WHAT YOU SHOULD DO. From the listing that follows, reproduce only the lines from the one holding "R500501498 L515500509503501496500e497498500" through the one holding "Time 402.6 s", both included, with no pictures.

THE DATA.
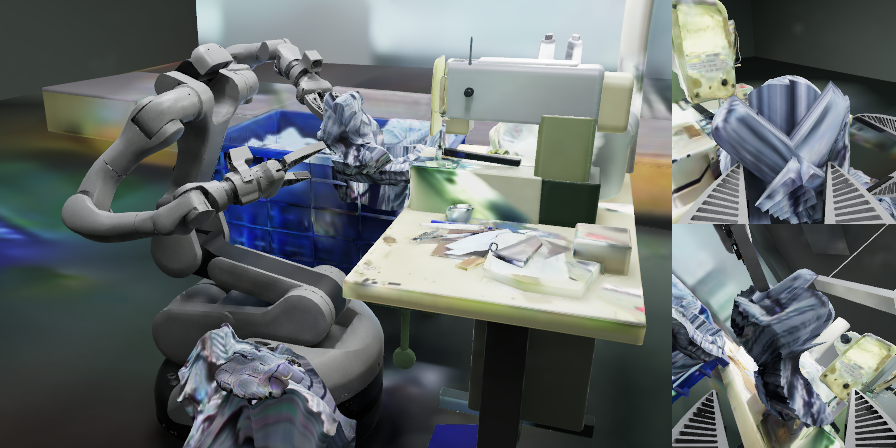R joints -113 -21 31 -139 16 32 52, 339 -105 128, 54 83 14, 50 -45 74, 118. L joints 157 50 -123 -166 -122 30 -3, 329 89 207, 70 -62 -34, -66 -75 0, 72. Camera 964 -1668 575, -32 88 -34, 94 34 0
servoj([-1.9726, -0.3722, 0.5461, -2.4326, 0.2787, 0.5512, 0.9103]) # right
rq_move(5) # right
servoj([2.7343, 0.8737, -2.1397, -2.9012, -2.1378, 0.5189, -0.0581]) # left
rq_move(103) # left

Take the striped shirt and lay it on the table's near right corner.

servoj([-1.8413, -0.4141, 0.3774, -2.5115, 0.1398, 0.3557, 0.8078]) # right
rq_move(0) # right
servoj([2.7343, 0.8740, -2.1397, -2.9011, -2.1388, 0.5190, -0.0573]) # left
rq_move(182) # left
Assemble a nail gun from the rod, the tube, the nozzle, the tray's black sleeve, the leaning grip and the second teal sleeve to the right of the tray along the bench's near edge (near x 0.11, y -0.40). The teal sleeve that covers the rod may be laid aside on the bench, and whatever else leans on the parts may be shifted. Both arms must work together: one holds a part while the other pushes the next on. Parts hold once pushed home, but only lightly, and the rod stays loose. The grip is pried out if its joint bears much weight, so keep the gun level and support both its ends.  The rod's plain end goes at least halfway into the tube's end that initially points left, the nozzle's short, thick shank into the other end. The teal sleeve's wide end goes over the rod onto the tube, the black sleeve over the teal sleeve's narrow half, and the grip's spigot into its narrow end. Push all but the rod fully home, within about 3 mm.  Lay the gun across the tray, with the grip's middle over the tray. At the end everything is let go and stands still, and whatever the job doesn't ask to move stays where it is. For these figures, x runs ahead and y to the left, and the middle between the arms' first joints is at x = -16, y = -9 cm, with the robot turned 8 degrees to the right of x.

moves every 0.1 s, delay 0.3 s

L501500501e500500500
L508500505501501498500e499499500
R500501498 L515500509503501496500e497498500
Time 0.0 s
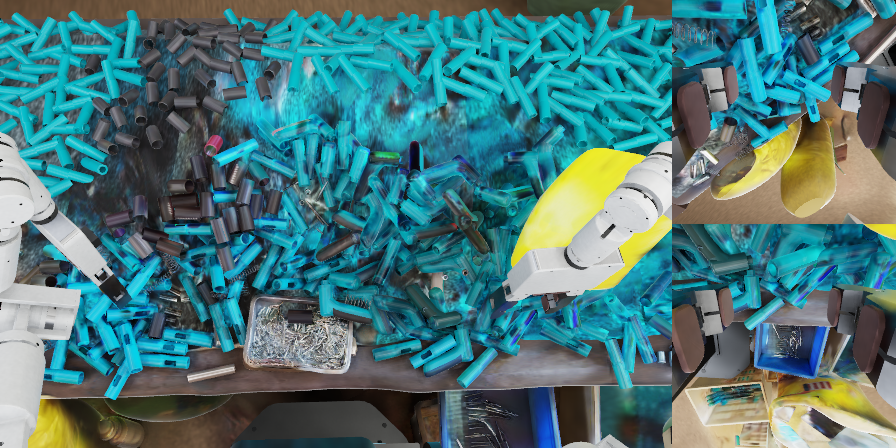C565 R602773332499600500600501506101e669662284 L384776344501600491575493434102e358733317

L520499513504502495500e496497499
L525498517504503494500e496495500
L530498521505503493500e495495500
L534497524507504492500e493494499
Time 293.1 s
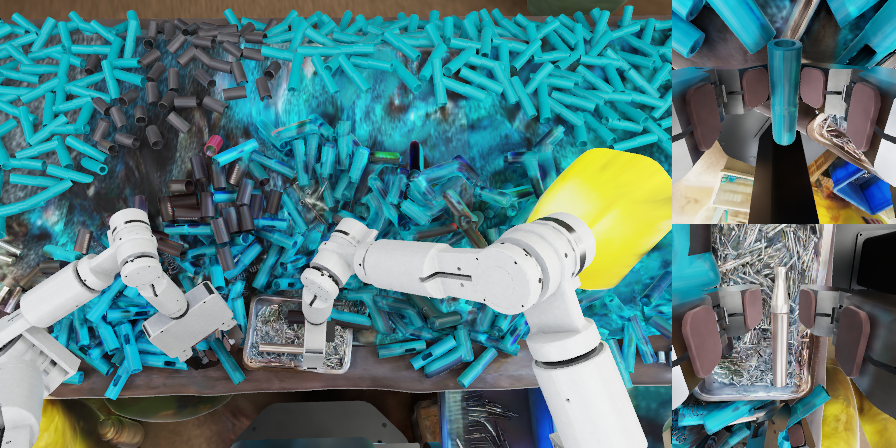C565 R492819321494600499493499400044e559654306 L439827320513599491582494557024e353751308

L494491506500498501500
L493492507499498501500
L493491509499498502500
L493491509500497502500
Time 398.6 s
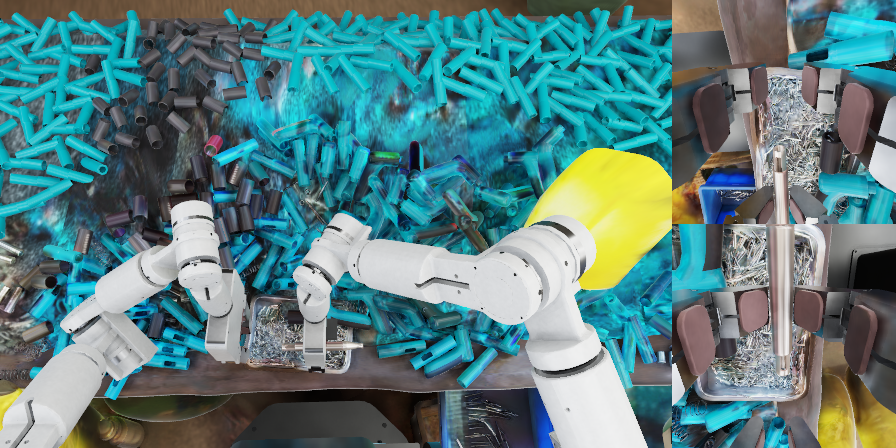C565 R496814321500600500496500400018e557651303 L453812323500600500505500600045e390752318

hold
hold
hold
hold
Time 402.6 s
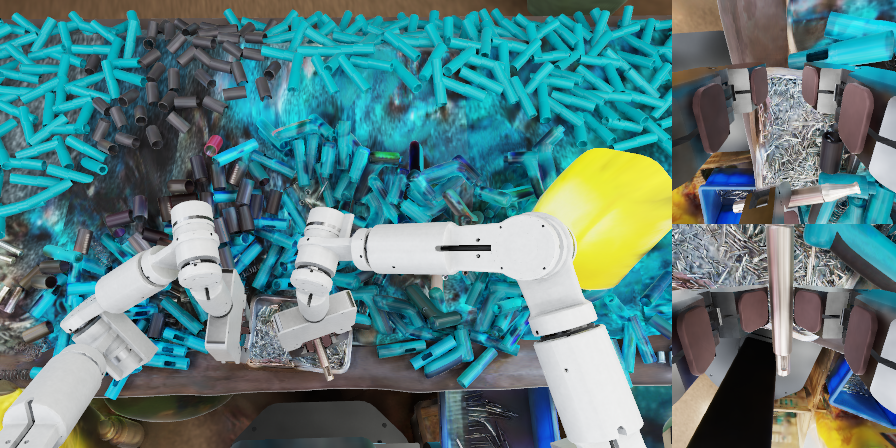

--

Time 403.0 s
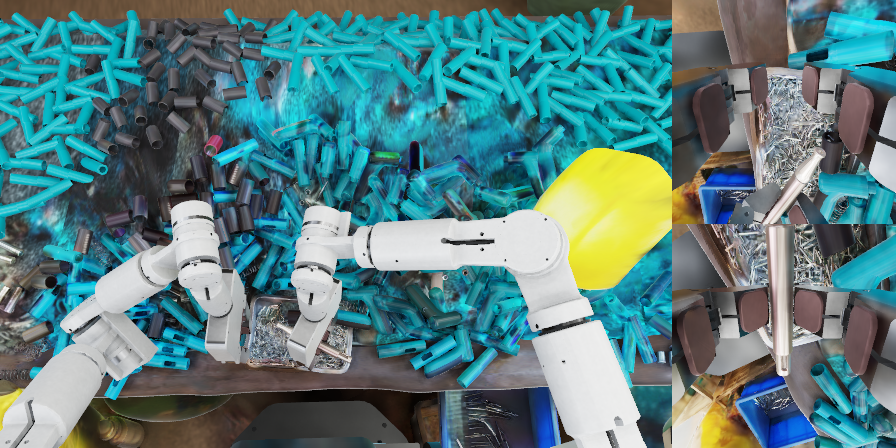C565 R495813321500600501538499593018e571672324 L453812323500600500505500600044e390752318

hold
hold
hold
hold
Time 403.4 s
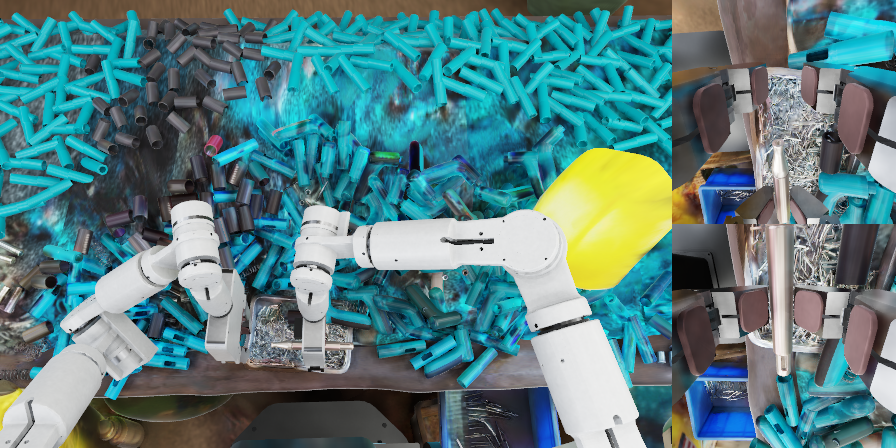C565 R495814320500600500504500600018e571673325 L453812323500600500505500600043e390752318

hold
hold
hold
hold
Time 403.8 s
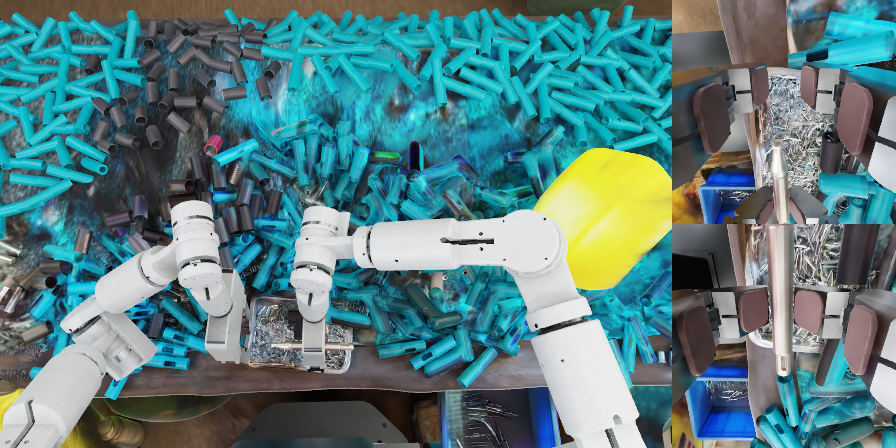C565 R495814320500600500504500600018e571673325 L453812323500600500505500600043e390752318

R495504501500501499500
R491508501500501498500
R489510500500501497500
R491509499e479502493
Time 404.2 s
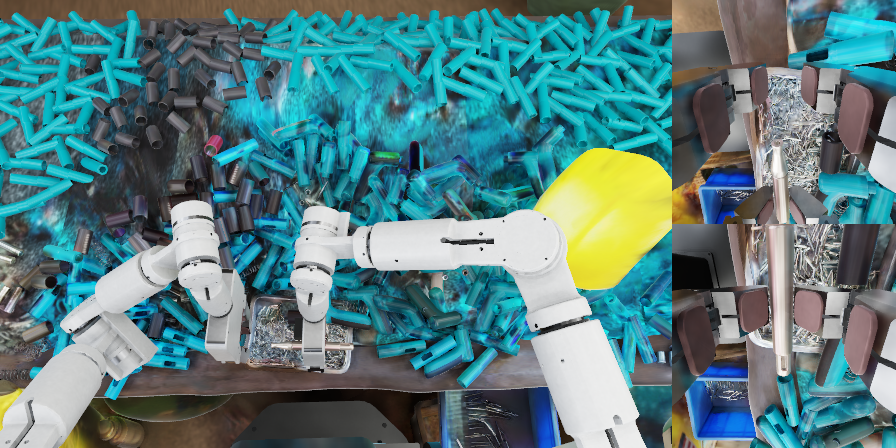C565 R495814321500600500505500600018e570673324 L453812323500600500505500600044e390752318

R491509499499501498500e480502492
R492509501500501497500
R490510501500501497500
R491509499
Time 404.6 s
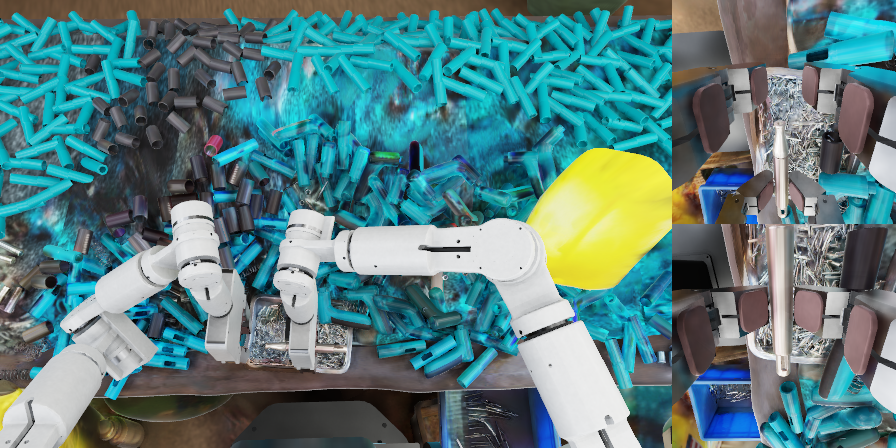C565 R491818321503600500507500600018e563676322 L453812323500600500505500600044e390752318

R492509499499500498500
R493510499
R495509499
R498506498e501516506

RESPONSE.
R500501498 L515500509503501496500e497498500
Time 0.0 s
C565 R602773332499600500600501506101e669662284 L384776344501600491575493434102e358733317

L520499513504502495500e496497499
L525498517504503494500e496495500
L530498521505503493500e495495500
L534497524507504492500e493494499
Time 293.1 s
C565 R492819321494600499493499400044e559654306 L439827320513599491582494557024e353751308

L494491506500498501500
L493492507499498501500
L493491509499498502500
L493491509500497502500
Time 398.6 s
C565 R496814321500600500496500400018e557651303 L453812323500600500505500600045e390752318

hold
hold
hold
hold
Time 402.6 s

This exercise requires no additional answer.